Bagaimana maksudnya? Pernahkah anda menyaksikan live streaming sidang kopi maut Jessica, itu benar-benar sidang berkelas. Benar-benar memberi wawasan yahud bagi masyarakat perihal proses berjalannya sidang hingga berbagai pertimbangan-pertimbangan hukum yang logis dan matang. Tontonan ini jauh lebih “bergizi” dibandingkan sinetron yang memanjangkan episodenya.
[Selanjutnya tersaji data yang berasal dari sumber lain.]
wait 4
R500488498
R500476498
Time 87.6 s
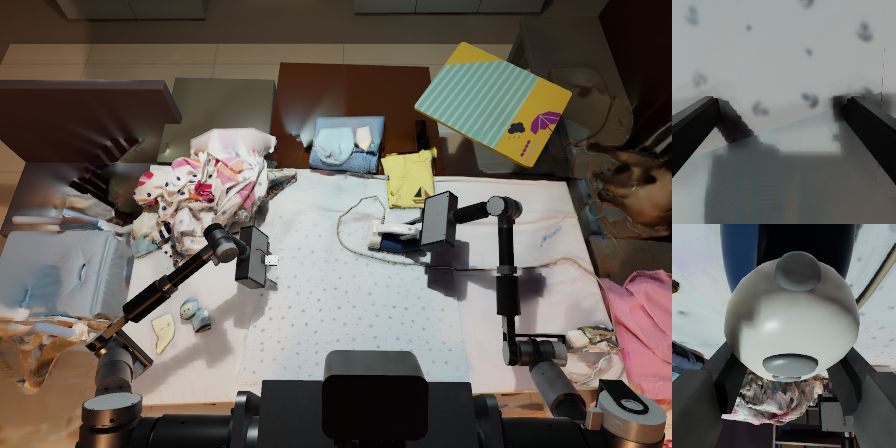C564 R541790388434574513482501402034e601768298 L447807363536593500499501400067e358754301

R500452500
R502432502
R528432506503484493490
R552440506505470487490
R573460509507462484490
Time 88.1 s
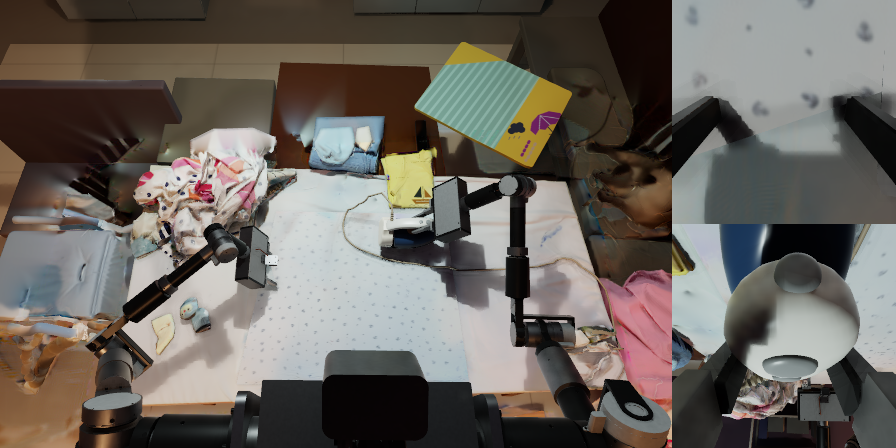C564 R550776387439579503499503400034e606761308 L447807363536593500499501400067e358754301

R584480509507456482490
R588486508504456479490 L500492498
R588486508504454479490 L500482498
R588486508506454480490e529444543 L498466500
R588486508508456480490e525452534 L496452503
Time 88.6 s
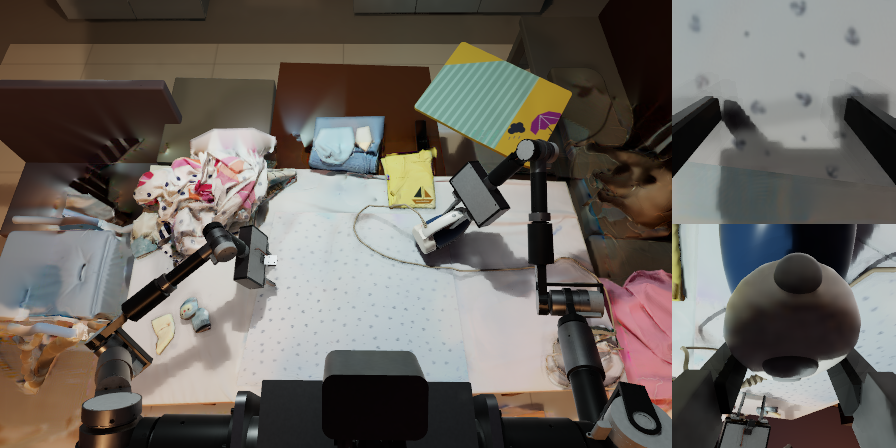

Lalu, live streaming selanjutnya adalah sidang penistaan agama oleh terdakwa Ahok. Kalau sidang ini benar-benar abal-abal. Kok bisa? Suasana sidang sama seperti Jessica. Tapi konten pembahasannya terlalu mengada-ada dan cenderung dipaksakan. Saya yakin masyarakat netral pun melihat kasus ini benar-benar tidak layak untuk disidangkan. Karena memang tidak ada yang patut dipersalahkan. Udah mahepisodenya pun diperpanjang, dari isi persidangannya pun dapat kita baca bahwa Ahok memang tidak bersalah, apapun buktinya.

Nah, yang membedakan dengan sidang Jessica, sidang Jessica banyak yang nonton di TV, kalau sidang Ahok, di TV iya, di depan pengadilan pun iya. Jumlahnya juga luar biasa. Ditambah lagi fase “pra-sidangnya” seolah-olah dimulai aksi “pawai” bela Islam beberapa jilid. Keren kan?
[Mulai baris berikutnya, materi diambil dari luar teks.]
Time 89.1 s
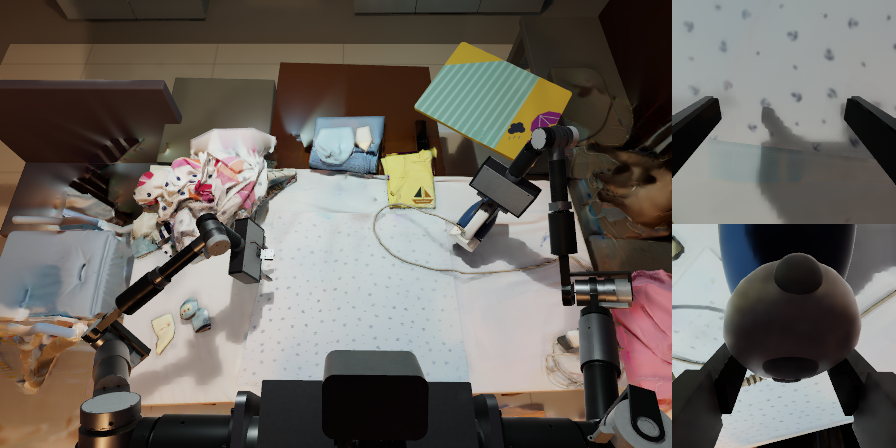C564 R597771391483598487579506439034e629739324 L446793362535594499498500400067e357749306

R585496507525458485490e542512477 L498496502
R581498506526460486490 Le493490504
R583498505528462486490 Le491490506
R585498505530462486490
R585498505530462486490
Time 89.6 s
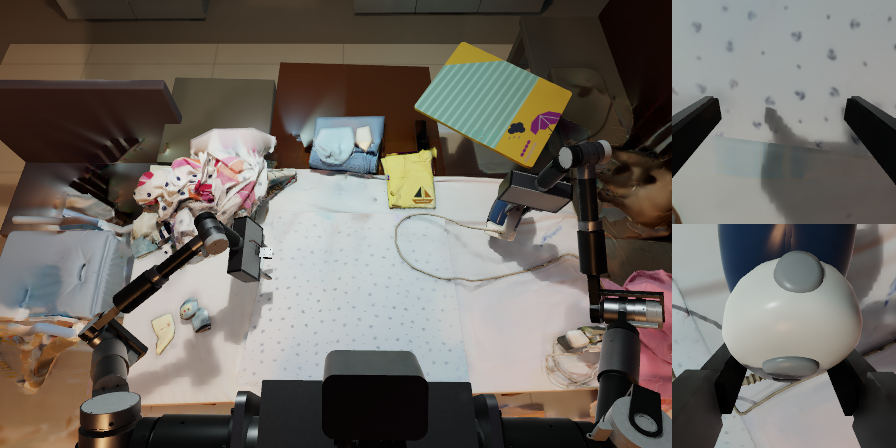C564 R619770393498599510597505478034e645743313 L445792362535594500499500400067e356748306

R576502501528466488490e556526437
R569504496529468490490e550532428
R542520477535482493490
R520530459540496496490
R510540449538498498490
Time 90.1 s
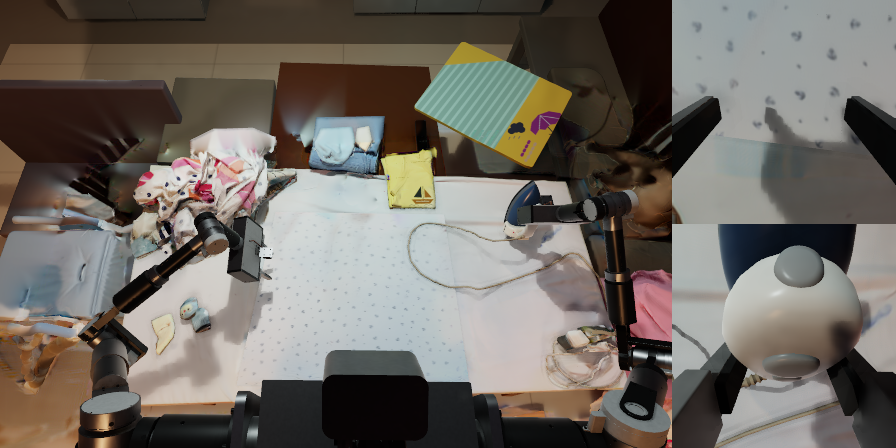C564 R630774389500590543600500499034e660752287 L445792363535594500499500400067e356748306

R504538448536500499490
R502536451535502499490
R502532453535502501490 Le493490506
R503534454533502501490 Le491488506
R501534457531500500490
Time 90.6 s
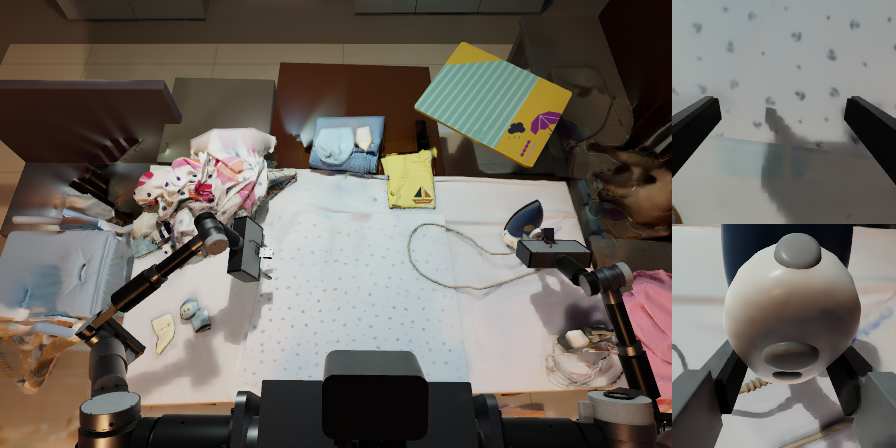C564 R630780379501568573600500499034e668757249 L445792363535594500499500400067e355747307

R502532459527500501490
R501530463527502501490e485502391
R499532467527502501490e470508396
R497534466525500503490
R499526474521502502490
Bergizi tontonannya? Tidak. Menambah wawasan? Apalagi. Jadi apa faedahnya? Kita dapat melihat betapa beringasnya gerakan kaum radikal binsumbu pendek ini. Main otot semua. Kemauannya harus diturutin. Merusak fasilitas. Jujur aja, mereka sebenarnya Komunis sesungguhnya. Wong pola gerakannya sama.

Lantas bagaimana hubungannya Ahok dengan Satrio Piningit? Ingat, kalau jadi juruslamat, berarti membawa pencerahan. Apakah Ahok membawa “pencerahan”. Jawabannya akan saya jabarkan di bawah ini.

Pemerintah kita pasti “kecolongan” atas peristiwa ini. Pemerintah Jokowi “kecolongan” dengan mulut Ahok yang dianggap berbisa. Lalu dihembuskan kepada mereka yang kaum radikal yang sensitif. Dan muncullah gerakan radikal “raksasa” yang berjilid-jilid. Kaum sensitif ini sendiri memiliki agama yang sama, akan tetapi berbeda pengamalan. Konyolnya mereka justru merasa paling benar menerapkan ajarannya.

Namun, pemerintah Jokowi pun patut bersyukur akan “kecolongan” ini. Gara-gara peristiwa inilah, pemerintah kita tahu secara mendetil kekuatan kaum radikal plus golongan penyokongnya yang memiliki agenda “memeras” jerih payah negeri kita tercinta ini untuk kepentingan pribadinya. BIN jelas mengetahui siapa “dalangnya”. Kekuatan apa saja yang berkepentingan di sini. Memang benar kata pepatah, justru karena gagal kita tahu letak kebenarannya.

Dengan mengetahui kekuatan kaum radikal beserta penyokongnya, maka Jokowi menggunakan strategi baru untuk melawannya. Dimulai sejak Tito menjadi Kapolri, banyak penyokong kaum radikal yang dibekuk terlebih dahulu atas tuduhan makar. Pemimpin kaum radikal seperti Rizieg pun ciut nyalinya.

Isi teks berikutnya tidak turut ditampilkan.